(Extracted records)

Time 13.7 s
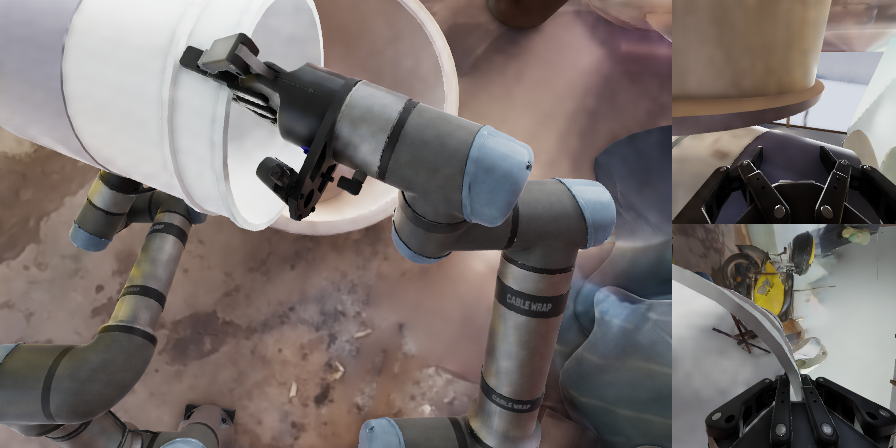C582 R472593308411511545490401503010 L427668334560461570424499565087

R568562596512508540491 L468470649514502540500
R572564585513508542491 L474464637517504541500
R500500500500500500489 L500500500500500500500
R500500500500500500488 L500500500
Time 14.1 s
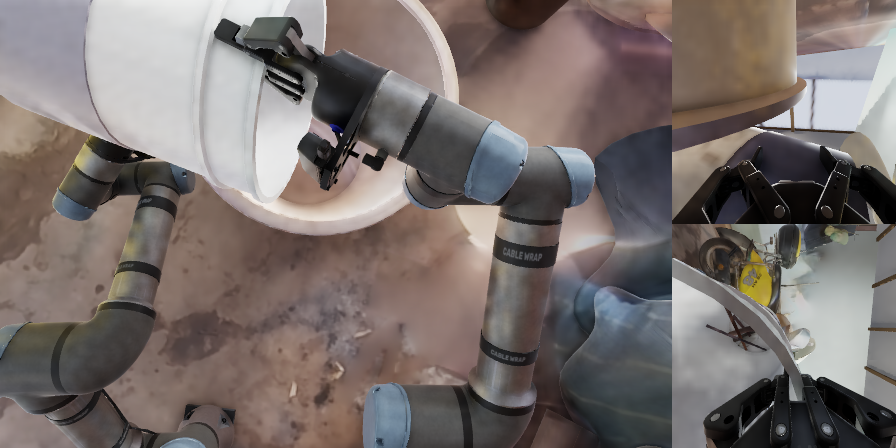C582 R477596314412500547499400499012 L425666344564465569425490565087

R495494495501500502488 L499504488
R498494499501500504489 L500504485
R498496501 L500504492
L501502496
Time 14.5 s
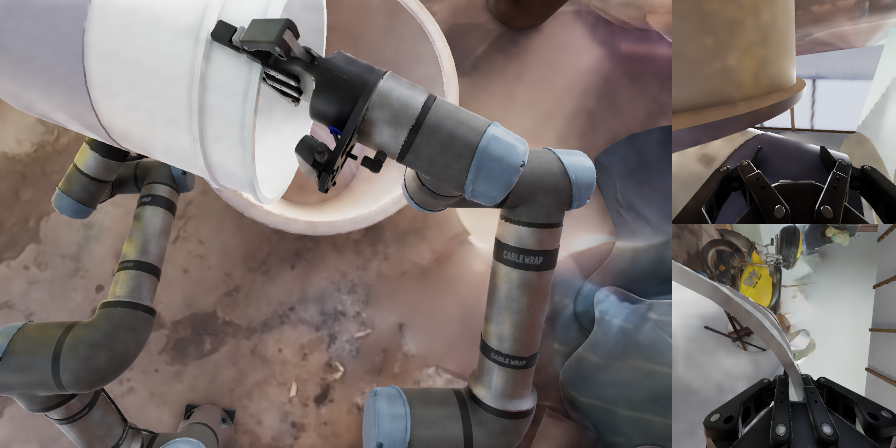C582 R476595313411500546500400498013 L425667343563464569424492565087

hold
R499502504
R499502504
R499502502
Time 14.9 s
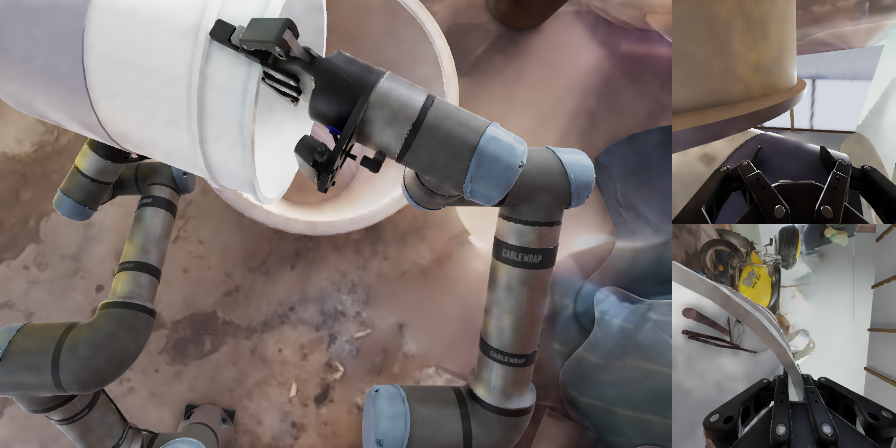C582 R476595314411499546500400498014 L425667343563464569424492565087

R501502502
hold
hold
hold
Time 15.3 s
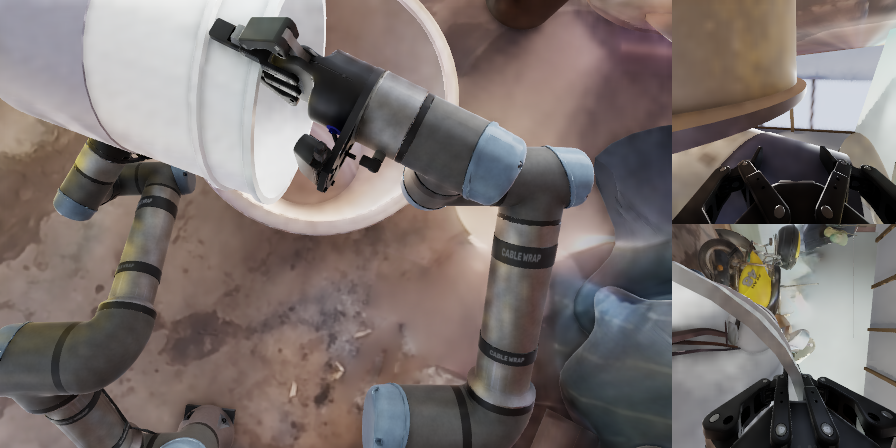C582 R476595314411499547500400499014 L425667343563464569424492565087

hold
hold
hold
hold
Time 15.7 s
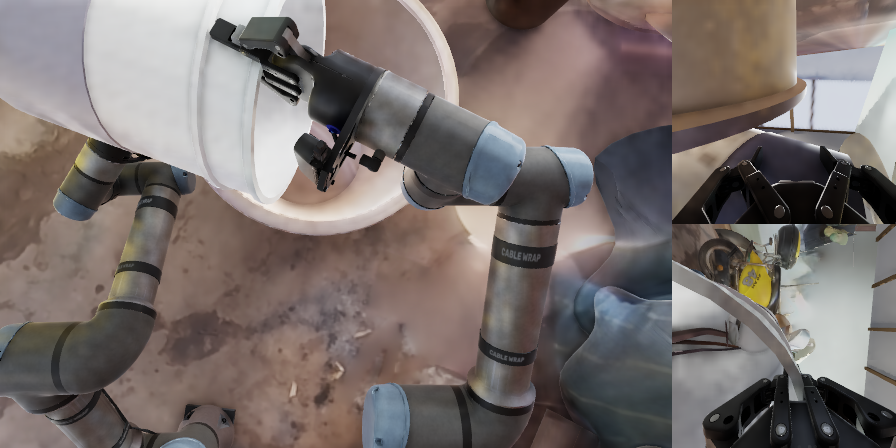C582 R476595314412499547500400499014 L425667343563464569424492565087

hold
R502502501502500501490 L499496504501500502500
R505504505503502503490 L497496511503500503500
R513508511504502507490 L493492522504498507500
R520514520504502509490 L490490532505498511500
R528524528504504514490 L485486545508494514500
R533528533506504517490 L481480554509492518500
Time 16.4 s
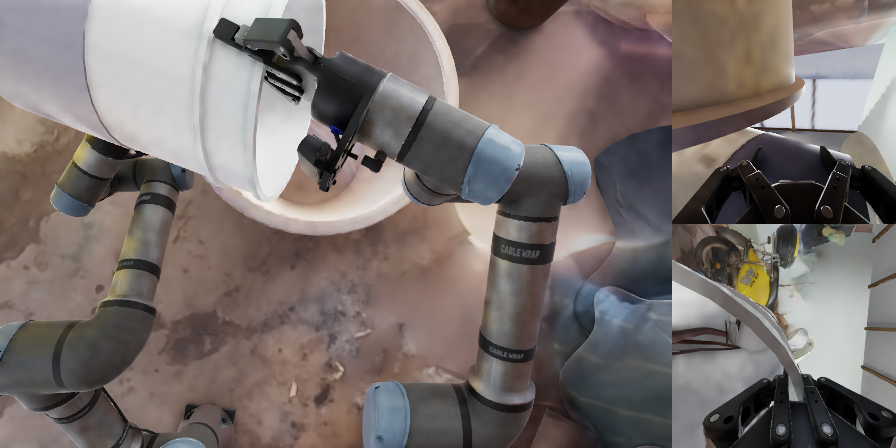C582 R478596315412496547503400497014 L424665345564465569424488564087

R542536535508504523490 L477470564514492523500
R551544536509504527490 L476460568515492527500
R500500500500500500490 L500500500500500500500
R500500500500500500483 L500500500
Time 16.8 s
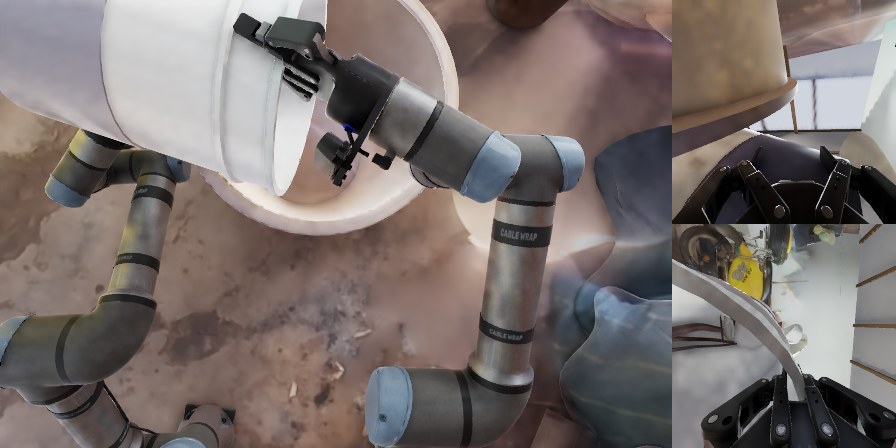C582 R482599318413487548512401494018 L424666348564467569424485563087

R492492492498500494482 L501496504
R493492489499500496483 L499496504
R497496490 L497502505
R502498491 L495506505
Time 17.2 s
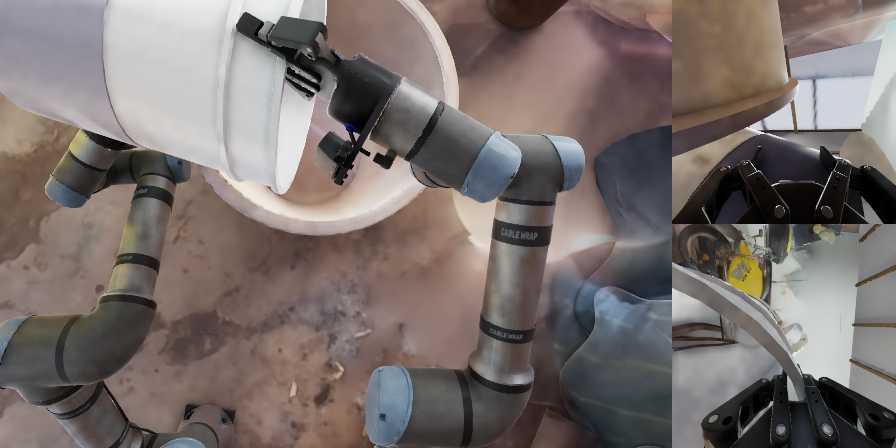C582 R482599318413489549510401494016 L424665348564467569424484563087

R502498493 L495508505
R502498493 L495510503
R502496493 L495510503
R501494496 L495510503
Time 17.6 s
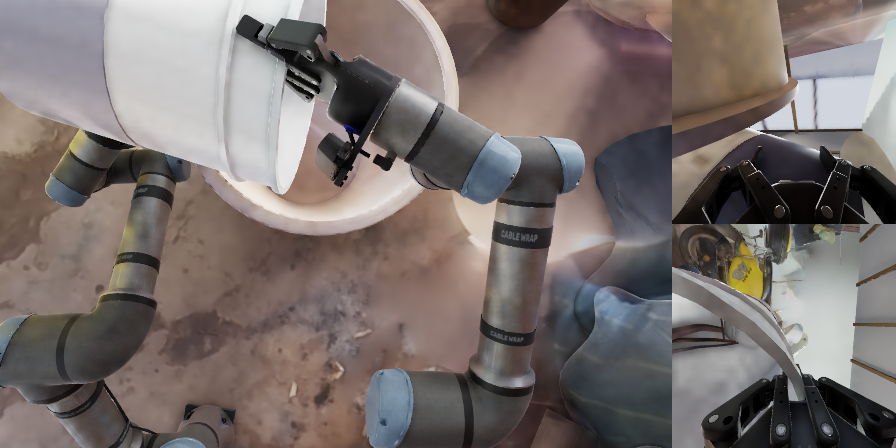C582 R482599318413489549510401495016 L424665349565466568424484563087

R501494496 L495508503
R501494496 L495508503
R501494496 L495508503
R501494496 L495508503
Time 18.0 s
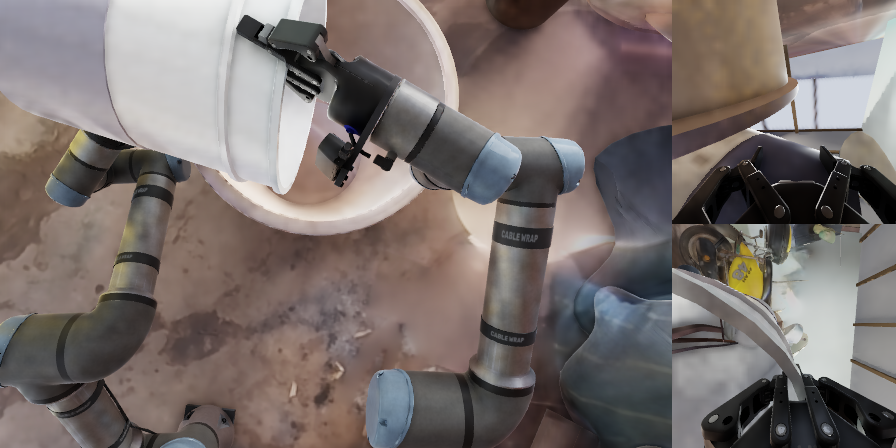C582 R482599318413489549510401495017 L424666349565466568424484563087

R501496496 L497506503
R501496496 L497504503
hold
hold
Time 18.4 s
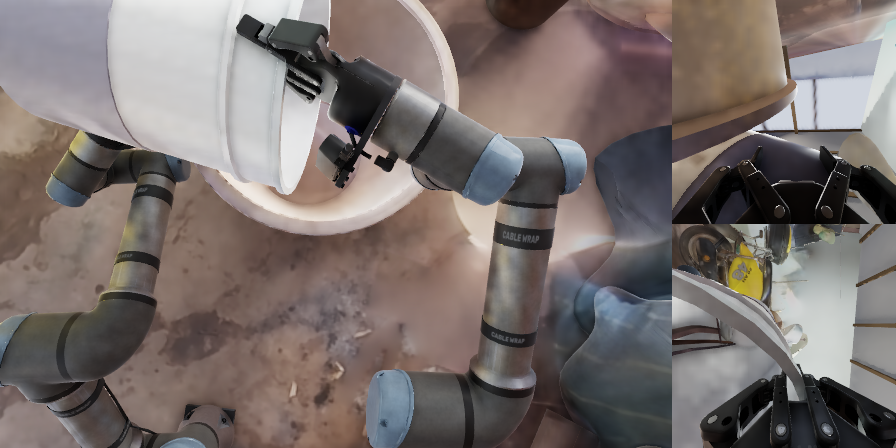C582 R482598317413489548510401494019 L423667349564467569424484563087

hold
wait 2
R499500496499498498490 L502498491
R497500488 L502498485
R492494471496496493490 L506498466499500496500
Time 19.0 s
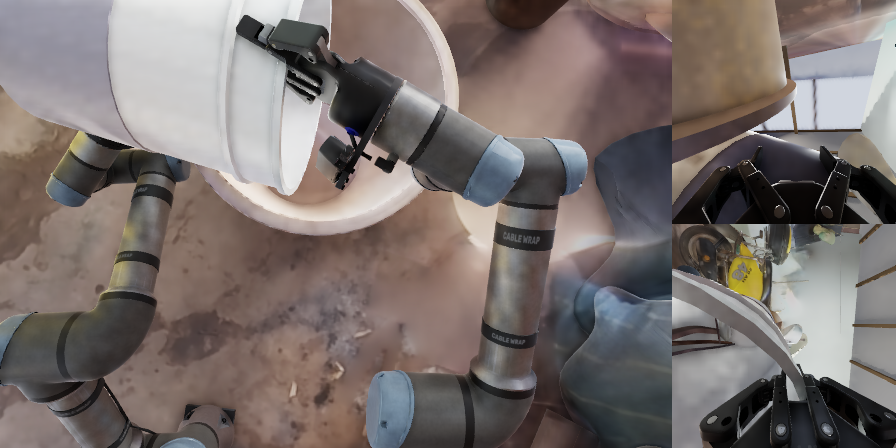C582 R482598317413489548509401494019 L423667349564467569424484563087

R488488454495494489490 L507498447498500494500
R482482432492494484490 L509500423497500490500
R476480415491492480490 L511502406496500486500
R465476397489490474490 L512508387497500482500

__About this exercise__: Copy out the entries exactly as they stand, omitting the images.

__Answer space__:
Time 13.7 s
C582 R472593308411511545490401503010 L427668334560461570424499565087

R568562596512508540491 L468470649514502540500
R572564585513508542491 L474464637517504541500
R500500500500500500489 L500500500500500500500
R500500500500500500488 L500500500
Time 14.1 s
C582 R477596314412500547499400499012 L425666344564465569425490565087

R495494495501500502488 L499504488
R498494499501500504489 L500504485
R498496501 L500504492
L501502496
Time 14.5 s
C582 R476595313411500546500400498013 L425667343563464569424492565087

hold
R499502504
R499502504
R499502502
Time 14.9 s
C582 R476595314411499546500400498014 L425667343563464569424492565087

R501502502
hold
hold
hold
Time 15.3 s
C582 R476595314411499547500400499014 L425667343563464569424492565087

hold
hold
hold
hold
Time 15.7 s
C582 R476595314412499547500400499014 L425667343563464569424492565087

hold
R502502501502500501490 L499496504501500502500
R505504505503502503490 L497496511503500503500
R513508511504502507490 L493492522504498507500
R520514520504502509490 L490490532505498511500
R528524528504504514490 L485486545508494514500
R533528533506504517490 L481480554509492518500
Time 16.4 s
C582 R478596315412496547503400497014 L424665345564465569424488564087

R542536535508504523490 L477470564514492523500
R551544536509504527490 L476460568515492527500
R500500500500500500490 L500500500500500500500
R500500500500500500483 L500500500
Time 16.8 s
C582 R482599318413487548512401494018 L424666348564467569424485563087

R492492492498500494482 L501496504
R493492489499500496483 L499496504
R497496490 L497502505
R502498491 L495506505
Time 17.2 s
C582 R482599318413489549510401494016 L424665348564467569424484563087

R502498493 L495508505
R502498493 L495510503
R502496493 L495510503
R501494496 L495510503
Time 17.6 s
C582 R482599318413489549510401495016 L424665349565466568424484563087

R501494496 L495508503
R501494496 L495508503
R501494496 L495508503
R501494496 L495508503
Time 18.0 s
C582 R482599318413489549510401495017 L424666349565466568424484563087

R501496496 L497506503
R501496496 L497504503
hold
hold
Time 18.4 s
C582 R482598317413489548510401494019 L423667349564467569424484563087

hold
wait 2
R499500496499498498490 L502498491
R497500488 L502498485
R492494471496496493490 L506498466499500496500
Time 19.0 s
C582 R482598317413489548509401494019 L423667349564467569424484563087

R488488454495494489490 L507498447498500494500
R482482432492494484490 L509500423497500490500
R476480415491492480490 L511502406496500486500
R465476397489490474490 L512508387497500482500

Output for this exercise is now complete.